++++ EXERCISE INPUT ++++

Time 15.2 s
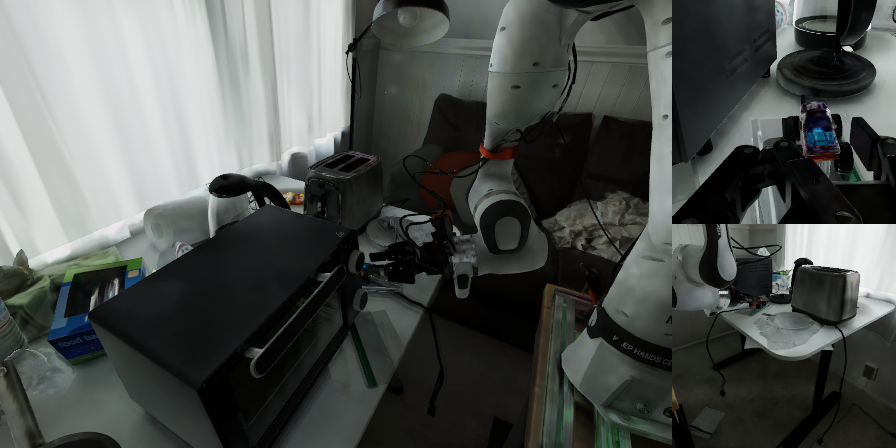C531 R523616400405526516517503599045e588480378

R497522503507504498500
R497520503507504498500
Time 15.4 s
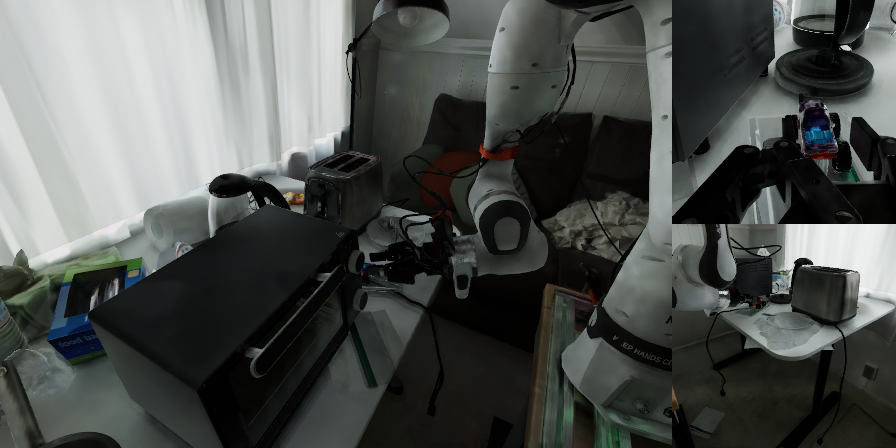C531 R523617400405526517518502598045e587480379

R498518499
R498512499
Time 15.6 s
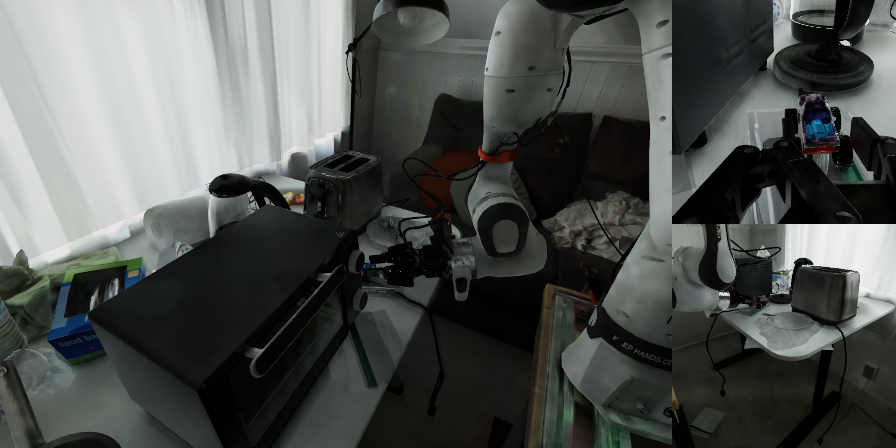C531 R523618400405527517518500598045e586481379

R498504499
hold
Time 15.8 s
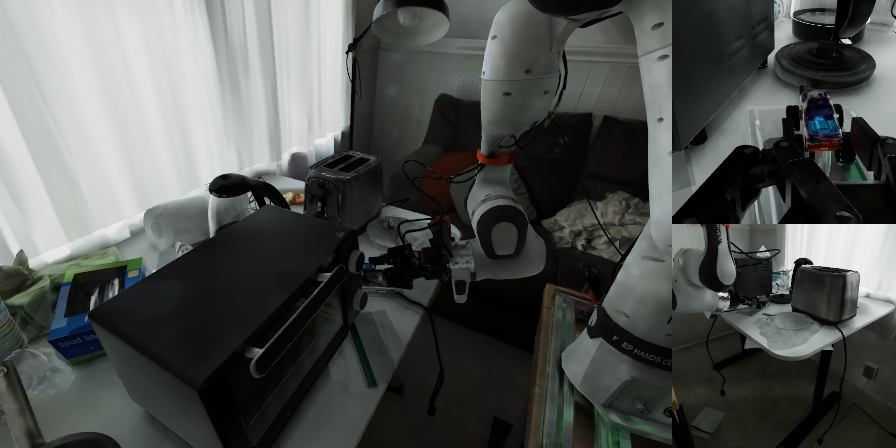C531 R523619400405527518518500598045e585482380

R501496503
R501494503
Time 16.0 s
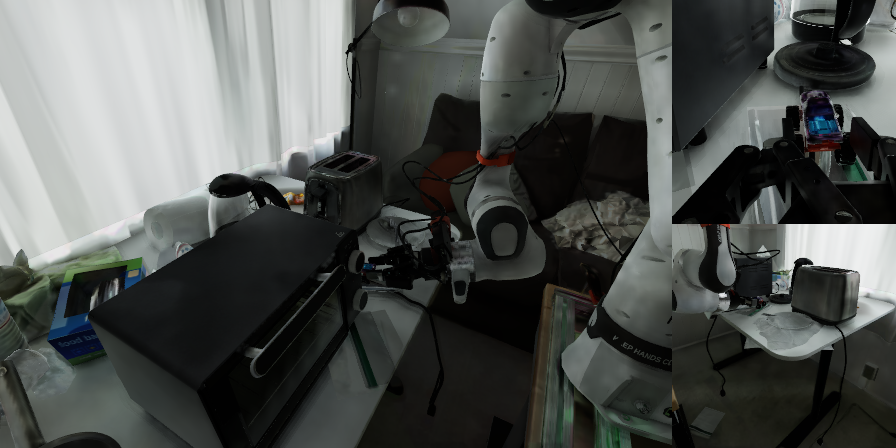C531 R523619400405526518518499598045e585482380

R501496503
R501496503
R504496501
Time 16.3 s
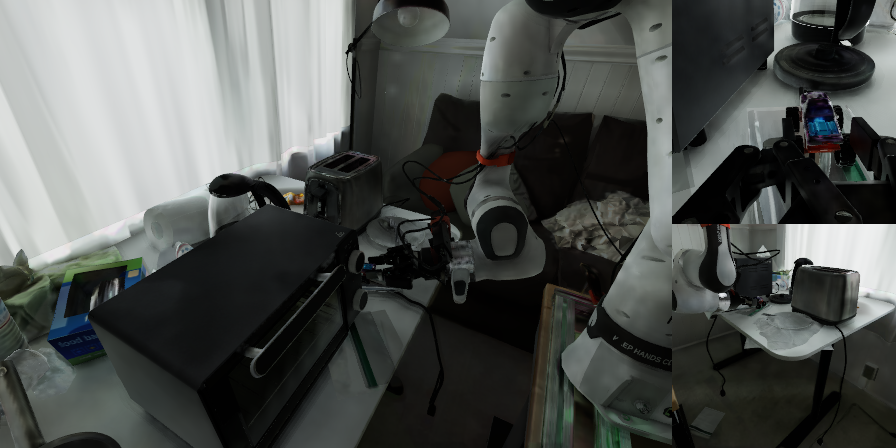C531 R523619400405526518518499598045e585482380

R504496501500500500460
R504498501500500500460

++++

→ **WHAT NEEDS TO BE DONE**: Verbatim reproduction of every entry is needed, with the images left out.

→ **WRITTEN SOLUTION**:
Time 15.2 s
C531 R523616400405526516517503599045e588480378

R497522503507504498500
R497520503507504498500
Time 15.4 s
C531 R523617400405526517518502598045e587480379

R498518499
R498512499
Time 15.6 s
C531 R523618400405527517518500598045e586481379

R498504499
hold
Time 15.8 s
C531 R523619400405527518518500598045e585482380

R501496503
R501494503
Time 16.0 s
C531 R523619400405526518518499598045e585482380

R501496503
R501496503
R504496501
Time 16.3 s
C531 R523619400405526518518499598045e585482380

R504496501500500500460
R504498501500500500460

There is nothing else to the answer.